RIYAD : Le prince héritier d’Arabie saoudite, Mohammed ben Salmane, et le président américain Donald Trump ont discuté vendredi, lors d’un entretien téléphonique, de la sécurité régionale, de la liberté de navigation maritime et des contacts en cours entre les États-Unis et l’Iran, alors que Riyad et Washington renforcent leur coordination diplomatique à la suite d’une nouvelle montée des tensions dans le Golfe.

Selon l’Agence de presse saoudienne (SPA), les deux dirigeants ont passé en revue la coopération bilatérale et les moyens de renforcer les relations dans divers secteurs. Ils ont également échangé leurs points de vue sur les évolutions régionales et internationales, notamment sur les discussions entre Washington et Téhéran.

Le prince héritier et Donald Trump ont souligné l’importance de garantir la sécurité de la navigation maritime, de protéger les voies maritimes internationales et de soutenir les efforts visant à renforcer la sécurité et la stabilité régionales.
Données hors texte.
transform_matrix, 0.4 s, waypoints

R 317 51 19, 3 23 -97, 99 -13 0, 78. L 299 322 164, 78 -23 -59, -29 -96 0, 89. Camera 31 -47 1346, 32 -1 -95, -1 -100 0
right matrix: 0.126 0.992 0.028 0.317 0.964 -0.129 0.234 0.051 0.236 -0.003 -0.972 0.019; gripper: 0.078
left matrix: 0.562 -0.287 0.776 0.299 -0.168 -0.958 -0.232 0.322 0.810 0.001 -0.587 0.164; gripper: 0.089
Par ailleurs, le ministre saoudien des Affaires étrangères, le prince Faisal ben Farhane, s’est entretenu par téléphone avec le secrétaire d’État américain Marco Rubio. Les deux responsables ont réaffirmé l’importance de poursuivre la coordination et les consultations afin de promouvoir la sécurité et la stabilité dans l’ensemble de la région, a rapporté la SPA.

Ces échanges interviennent après une nouvelle escalade entre les États-Unis et l’Iran, qui menace de compromettre les récents efforts diplomatiques visant à mettre fin à plusieurs mois d’hostilités.

La dernière crise a éclaté après que des forces iraniennes ont attaqué des pétroliers commerciaux transitant par le détroit d’Ormuz, malgré un accord de cessez-le-feu, entraînant des frappes aériennes américaines contre des cibles situées en Iran. Téhéran a ensuite riposté par des attaques de missiles et de drones contre des alliés des États-Unis dans le Golfe, ravivant les craintes d’un conflit régional de plus grande ampleur.

Cette reprise des violences a intensifié les appels de la communauté internationale en faveur d’un retour des États-Unis et de l’Iran à la table des négociations.

L’Égypte et le Qatar ont exhorté les deux parties à reprendre le dialogue et à mettre en œuvre le protocole d’accord conclu plus tôt cette année comme base d’un règlement plus large, tandis que le Pakistan a appelé à la retenue et proposé de poursuivre son rôle de médiateur entre les deux pays.

Vendredi, Donald Trump a déclaré que les États-Unis avaient accepté de poursuivre les discussions avec l’Iran, tout en estimant que le cessez-le-feu était, dans les faits, caduc après les derniers échanges d’attaques.

L’Arabie saoudite a constamment appelé à la retenue, au dialogue et à des solutions diplomatiques afin de préserver la stabilité régionale et de garantir la sécurité des routes maritimes internationales, en particulier à travers le détroit d’Ormuz, l’un des corridors énergétiques les plus stratégiques au monde. 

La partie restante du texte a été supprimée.